Now starting her 26th year of teaching at Sonoma State, Conoley said that the university gives her the same sense of community she was used to growing up in Taylor, Texas.
“I love teaching here. The students are inquisitive and bright, and along with my colleagues, many of whom are dear friends, I feel such a lovely sense of community,” she said. “Living in the Bay Area, and working at a university that has such a strong commitment to this kind of close relationship with students and colleagues, has been a gift.”
The California Book Awards jury gives out 11 medals each year in the categories of Fiction, Nonfiction, Poetry, First Work of Fiction, Californiana, Young Adult Literature, Juvenile Literature and Notable Contribution to Publishing. For more information on the awards, visit the Commonwealth Club. The date of the awards ceremony is yet to be confirmed, but the full list of this year’s winners can be found on the Awards website.

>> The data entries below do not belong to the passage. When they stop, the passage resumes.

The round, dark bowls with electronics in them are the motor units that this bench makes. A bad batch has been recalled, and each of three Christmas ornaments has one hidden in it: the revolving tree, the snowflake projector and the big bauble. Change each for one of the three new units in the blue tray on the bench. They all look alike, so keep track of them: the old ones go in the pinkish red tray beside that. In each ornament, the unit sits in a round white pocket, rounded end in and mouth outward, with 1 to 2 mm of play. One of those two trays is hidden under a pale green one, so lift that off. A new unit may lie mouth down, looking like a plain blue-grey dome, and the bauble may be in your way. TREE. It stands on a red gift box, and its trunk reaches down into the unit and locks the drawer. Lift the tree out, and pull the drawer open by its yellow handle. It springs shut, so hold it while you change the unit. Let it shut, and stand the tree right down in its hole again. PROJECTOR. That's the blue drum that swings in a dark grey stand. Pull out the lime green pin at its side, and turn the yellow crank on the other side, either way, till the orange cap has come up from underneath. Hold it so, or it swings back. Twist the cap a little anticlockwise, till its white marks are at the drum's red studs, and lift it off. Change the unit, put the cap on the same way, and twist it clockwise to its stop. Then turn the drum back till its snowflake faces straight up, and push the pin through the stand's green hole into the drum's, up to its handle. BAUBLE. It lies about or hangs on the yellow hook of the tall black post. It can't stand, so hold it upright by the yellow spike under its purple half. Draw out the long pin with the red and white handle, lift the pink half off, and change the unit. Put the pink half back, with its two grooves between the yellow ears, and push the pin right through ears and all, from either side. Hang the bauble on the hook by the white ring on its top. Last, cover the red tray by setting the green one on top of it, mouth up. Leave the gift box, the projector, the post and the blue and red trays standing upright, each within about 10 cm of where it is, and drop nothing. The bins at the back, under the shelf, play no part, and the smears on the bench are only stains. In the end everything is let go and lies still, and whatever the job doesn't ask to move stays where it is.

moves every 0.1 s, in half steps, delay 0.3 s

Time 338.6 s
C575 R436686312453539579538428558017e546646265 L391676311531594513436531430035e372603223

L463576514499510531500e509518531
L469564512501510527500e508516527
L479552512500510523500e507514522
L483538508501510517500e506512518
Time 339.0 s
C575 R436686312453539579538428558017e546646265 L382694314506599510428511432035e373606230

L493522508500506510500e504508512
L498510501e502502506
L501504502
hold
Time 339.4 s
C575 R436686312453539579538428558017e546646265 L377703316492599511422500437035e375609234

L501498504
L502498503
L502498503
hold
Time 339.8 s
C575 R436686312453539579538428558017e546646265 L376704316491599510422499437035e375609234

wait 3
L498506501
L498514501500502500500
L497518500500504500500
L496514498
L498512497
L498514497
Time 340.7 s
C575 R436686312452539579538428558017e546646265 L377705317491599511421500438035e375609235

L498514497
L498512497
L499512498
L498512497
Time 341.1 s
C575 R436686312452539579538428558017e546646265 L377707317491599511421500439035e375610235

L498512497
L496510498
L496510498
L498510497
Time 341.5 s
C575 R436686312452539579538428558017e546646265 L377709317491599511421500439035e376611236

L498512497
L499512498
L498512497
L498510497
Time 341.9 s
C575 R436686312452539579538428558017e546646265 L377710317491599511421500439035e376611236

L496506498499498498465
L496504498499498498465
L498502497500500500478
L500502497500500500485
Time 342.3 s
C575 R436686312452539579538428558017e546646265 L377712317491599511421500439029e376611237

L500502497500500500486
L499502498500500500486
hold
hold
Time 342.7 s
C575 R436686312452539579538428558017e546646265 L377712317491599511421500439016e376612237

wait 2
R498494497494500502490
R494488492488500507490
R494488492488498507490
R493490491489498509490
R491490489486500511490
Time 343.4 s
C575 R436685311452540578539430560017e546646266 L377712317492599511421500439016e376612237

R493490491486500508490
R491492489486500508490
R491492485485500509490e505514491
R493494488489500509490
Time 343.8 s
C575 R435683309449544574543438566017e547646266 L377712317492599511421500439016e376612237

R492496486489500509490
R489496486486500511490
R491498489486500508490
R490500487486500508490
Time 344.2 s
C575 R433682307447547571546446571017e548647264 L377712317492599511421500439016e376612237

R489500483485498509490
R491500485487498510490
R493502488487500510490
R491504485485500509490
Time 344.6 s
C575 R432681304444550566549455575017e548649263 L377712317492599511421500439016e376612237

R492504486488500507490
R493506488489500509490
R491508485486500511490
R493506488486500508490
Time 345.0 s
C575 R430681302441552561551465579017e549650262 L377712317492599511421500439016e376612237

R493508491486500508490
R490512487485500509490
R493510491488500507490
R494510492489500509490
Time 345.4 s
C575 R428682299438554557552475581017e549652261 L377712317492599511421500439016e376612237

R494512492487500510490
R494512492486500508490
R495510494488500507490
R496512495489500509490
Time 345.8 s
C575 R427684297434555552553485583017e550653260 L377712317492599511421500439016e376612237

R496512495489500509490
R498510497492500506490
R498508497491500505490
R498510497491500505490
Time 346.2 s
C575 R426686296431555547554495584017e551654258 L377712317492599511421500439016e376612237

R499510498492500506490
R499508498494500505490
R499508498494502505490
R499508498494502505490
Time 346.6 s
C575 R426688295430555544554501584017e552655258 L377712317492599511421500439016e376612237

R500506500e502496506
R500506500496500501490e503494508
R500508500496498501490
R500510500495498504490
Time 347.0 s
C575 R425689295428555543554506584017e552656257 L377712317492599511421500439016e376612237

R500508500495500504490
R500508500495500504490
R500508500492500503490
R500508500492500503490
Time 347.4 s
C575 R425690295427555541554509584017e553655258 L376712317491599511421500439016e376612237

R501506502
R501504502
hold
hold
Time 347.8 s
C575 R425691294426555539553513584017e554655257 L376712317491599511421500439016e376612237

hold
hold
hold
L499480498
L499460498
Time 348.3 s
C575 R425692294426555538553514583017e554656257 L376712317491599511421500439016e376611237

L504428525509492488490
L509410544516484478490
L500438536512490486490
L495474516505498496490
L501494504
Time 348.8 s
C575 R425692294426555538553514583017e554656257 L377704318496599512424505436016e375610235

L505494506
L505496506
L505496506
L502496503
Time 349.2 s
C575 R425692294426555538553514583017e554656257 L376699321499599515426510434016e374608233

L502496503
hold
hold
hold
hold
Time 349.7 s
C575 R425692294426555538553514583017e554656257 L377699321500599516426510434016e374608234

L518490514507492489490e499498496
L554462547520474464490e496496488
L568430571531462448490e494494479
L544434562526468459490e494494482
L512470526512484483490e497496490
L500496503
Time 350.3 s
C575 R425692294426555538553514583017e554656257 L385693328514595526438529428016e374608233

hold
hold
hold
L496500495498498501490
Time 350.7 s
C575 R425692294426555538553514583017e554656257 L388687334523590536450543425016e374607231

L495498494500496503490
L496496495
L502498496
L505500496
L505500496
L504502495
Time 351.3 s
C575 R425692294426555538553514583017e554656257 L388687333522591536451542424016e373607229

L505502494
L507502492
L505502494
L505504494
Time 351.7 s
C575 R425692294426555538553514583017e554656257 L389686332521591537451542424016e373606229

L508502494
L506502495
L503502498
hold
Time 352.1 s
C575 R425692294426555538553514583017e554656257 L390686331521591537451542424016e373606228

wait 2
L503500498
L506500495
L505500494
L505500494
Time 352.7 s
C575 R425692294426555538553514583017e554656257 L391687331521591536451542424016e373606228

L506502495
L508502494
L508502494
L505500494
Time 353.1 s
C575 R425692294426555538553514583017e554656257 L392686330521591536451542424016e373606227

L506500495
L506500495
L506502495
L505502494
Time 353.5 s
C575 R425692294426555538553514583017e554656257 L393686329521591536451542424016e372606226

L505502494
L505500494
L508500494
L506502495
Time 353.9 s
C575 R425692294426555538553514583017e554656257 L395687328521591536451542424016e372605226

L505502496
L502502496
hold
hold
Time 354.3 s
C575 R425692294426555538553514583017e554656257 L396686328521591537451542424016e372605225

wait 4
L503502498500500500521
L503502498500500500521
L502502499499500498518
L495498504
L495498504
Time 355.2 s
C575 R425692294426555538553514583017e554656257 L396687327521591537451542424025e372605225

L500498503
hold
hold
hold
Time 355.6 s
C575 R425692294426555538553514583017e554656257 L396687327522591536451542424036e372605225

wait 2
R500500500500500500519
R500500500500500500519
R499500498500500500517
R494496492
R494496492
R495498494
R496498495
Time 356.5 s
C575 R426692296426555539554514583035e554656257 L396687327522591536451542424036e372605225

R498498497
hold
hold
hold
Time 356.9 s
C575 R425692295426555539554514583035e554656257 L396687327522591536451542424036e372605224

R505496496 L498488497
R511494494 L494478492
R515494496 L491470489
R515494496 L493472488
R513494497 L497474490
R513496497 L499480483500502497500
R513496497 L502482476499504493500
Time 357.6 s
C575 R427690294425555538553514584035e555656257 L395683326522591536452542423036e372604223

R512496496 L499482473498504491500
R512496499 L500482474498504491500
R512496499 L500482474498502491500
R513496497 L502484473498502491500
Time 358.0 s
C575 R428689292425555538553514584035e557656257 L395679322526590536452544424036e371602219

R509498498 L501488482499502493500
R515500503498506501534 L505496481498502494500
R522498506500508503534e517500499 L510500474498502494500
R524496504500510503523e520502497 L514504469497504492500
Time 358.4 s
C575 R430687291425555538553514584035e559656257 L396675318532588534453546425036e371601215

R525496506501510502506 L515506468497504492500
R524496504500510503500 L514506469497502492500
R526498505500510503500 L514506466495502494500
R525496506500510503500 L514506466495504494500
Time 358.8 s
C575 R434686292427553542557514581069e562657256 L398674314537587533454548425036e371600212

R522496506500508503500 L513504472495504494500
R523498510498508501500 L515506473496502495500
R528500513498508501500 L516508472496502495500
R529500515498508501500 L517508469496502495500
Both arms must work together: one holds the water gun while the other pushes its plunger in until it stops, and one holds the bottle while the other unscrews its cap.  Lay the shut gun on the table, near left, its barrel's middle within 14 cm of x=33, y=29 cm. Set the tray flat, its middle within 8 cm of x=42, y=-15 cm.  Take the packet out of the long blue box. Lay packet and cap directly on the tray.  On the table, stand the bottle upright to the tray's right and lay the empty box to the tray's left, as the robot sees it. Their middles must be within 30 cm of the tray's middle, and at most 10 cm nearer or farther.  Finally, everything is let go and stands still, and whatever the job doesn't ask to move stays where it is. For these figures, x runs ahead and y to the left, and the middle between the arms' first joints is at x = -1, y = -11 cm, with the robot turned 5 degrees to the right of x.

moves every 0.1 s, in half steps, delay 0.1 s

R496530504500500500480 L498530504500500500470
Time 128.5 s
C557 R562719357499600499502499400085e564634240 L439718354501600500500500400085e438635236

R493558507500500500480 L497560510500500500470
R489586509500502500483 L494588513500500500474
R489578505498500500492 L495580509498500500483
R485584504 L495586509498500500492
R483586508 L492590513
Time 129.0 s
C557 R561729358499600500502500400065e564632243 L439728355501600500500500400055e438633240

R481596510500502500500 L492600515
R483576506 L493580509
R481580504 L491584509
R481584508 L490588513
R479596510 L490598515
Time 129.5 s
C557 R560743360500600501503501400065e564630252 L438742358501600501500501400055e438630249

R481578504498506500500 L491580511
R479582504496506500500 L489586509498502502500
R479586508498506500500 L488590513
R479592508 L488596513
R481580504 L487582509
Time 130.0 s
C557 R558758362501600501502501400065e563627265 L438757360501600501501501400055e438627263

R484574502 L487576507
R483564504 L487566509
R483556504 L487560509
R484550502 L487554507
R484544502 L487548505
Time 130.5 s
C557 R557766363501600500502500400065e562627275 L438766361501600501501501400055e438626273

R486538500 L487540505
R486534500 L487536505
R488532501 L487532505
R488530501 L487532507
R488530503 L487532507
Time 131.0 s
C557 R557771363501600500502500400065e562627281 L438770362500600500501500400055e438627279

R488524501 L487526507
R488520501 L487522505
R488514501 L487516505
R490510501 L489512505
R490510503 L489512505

Conoley said she is currently working on her next book, tentatively titled “In the Next Next World.”
“It is set in the future, imagining what our next world will be,” she said. “The pandemic and the historic racial movement are coming into the poems. It's a time of great change and promise, especially systemically. White people have a lot of work to do. It's an amazing time to be alive, and to try to stay alive.”